Metformin Side Effects
Metformin Side Effects are most pronounced in those with compromised kidney function although even those who have healthy kidneys should be aware of other potential metformin side effects. Metformin side effects range from the most commonly experienced gastrointestinal discomfort to more serious effects like hypoglycemia. In addition there are adverse indications for specific groups of users including women, morbidly obese individuals and those with specific health problems and/or contraindications.
Metformin is commonly prescribed to treat type II diabetes, sometimes in conjunction with insulin. It is a front line prescription drug for the treatment of diabetes but the number of metformin side effects experienced means it is not the drug of choice for everyone. Specifically, some international medical health organizations have the following warnings with regard to Metformin side effects:
Non-specific metformin side effects including anorexia, hyperpnoea, altered consciousness
Anorexia, nausea, vomiting, altered level of consciousness, hyperpnoea, abdominal pain and thirst may be signs and symptoms of biguanide-induced lactic acidosis which are moderately severe metformin side effects. When these symptoms are nonspecific doctors may suspect lactic acidosis in patients presenting with acidosis and who are taking metformin. Significant mortality has been associated with biguanide-induced lactic acidosis.
Dosages beyond 1.7g/day poses additional risk
Caution is advised when increasing the daily dosage of metformin beyond 1.7g, especially in the elderly and those with mild renal disease who may suffer more severe metformin side effects. A metformin dosage of 850mg twice a day or 500 mg three times a day usually provides sufficient diabetic control.
Biguanide interference from raised lactate production & lowered clearance
Lactic acidosis appears to result from biguanide interference from metformin. This causes an increase in production and a decrease in clearance of lactate which leads to increased cellular lactate levels. This is a problematic metformin side effect because intracellular redox potential then shifts from aerobic to anaerobic metabolism. A resulting decrease in pyruvate carboxylase activity can also decrease hepatic metabolism of lactate.
Not recommended operative periods
Increased risk factors for metformin side effects associated with lactic acidosis include those patients with sepsis, high dosage prescriptions, increased age and/or dehydration. In situations where dehydration is likely, such as fasting for surgery or contrast radiography, it is recommended that metformin be stopped at least 48 hours prior to the procedure or upon admission for an emergency procedure. The medication should not be recommenced until the patient has fully recovered and is eating and drinking normally. The glucose levels of patients in catabolic states should be closely monitored and short-term insulin therapy used as an alternative to metformin in the interim.

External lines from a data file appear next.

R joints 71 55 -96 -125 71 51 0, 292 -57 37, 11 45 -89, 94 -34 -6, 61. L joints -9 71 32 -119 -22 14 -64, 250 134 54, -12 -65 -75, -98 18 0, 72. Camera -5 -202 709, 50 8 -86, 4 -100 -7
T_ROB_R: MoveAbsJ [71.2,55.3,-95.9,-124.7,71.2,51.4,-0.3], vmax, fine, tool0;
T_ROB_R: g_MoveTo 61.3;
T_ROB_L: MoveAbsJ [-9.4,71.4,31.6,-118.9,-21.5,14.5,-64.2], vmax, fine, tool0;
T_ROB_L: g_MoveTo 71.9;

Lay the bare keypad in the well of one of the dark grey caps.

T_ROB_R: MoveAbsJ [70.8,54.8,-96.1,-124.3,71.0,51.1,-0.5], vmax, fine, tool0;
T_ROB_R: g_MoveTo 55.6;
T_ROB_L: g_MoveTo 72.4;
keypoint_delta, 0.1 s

Contraindicated for patients with renal disease
Patients with renal problems are advised to seriously consider alternatives as the potential for serious metformin side effects is substantially increased. Ninety percent of metformin is excreted unaltered by the kidneys and consequently lactic acidosis sometimes occurs in patients with renal deficiency. Significant renal impairment is an important consideration in determining whether or not a patient should be prescribed this drug. Even mild renal disease increases the risk of lactic acidosis. Because lactic acidosis is a metformin side effect the drug is also contraindicated for patients with hepatic disease, myocardial infarction, cardiac failure, pulmonary disease and/or alcoholism.
Metformin lactic acidosis side effect can be fatal
Although relatively uncommon the most serious Metformin side effect is lactic acidosis as it has proved fatal in patients with predisposing factors.

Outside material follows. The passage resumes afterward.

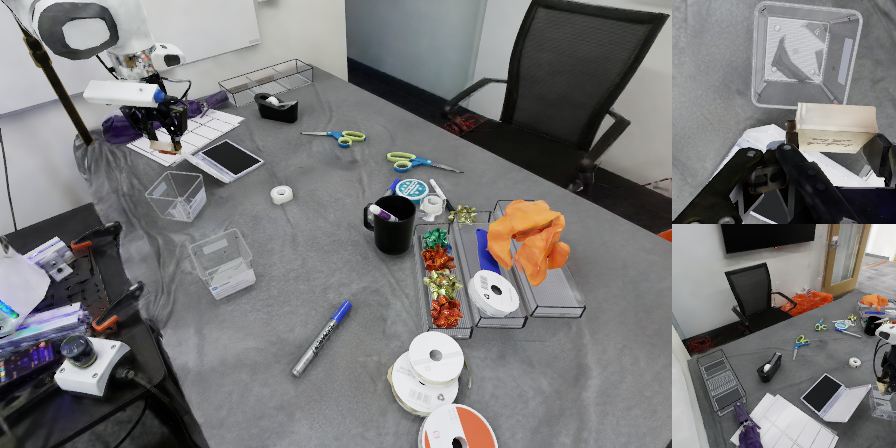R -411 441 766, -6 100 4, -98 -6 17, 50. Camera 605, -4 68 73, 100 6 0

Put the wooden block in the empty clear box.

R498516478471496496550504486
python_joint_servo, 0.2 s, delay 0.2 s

What all this means in plain English is that metformin is a useful medication for obese, non-insulin dependent diabetics whose glycaemia isn’t controllable with sulphonylurea monotherapy. Patients should however discuss metformin use with their doctors because in addition to the tolerable and acceptable metformin side effects, there are a number which pose a more serious risk. Patients, particularly those who may be at risk, should consider these more serious metformin side effects before considering the drug for treatment. For those who are at low risk of metformin side effects the drug is an effective means of controlling type II diabetes.

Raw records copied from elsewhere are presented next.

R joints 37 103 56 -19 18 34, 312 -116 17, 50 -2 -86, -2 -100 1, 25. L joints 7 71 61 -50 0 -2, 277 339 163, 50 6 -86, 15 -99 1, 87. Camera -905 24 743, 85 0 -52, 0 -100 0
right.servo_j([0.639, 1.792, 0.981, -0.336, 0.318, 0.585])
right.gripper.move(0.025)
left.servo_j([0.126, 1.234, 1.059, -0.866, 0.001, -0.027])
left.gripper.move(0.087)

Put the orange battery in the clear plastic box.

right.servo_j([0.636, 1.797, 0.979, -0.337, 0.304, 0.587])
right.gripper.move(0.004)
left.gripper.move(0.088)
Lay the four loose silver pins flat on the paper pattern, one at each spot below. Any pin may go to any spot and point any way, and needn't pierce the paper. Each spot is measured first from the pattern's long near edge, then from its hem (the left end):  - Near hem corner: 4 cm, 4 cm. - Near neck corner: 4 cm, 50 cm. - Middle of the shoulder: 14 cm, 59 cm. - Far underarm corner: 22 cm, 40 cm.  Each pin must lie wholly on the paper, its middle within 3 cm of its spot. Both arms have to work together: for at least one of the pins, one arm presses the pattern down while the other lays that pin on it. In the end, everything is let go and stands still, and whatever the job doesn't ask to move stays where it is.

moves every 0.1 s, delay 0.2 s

Metformin side effects may also include less severe reactions which range from headache to diarrhea. These metformin side effects are relatively minor and most can be treated with additional medication. Age, gender and psycho-social factors will also have an impact on if, and how, metformin side effects are experienced. There are specific information and warnings available for these groups and individuals with regard to predisposition and care regarding potential metformin side effects.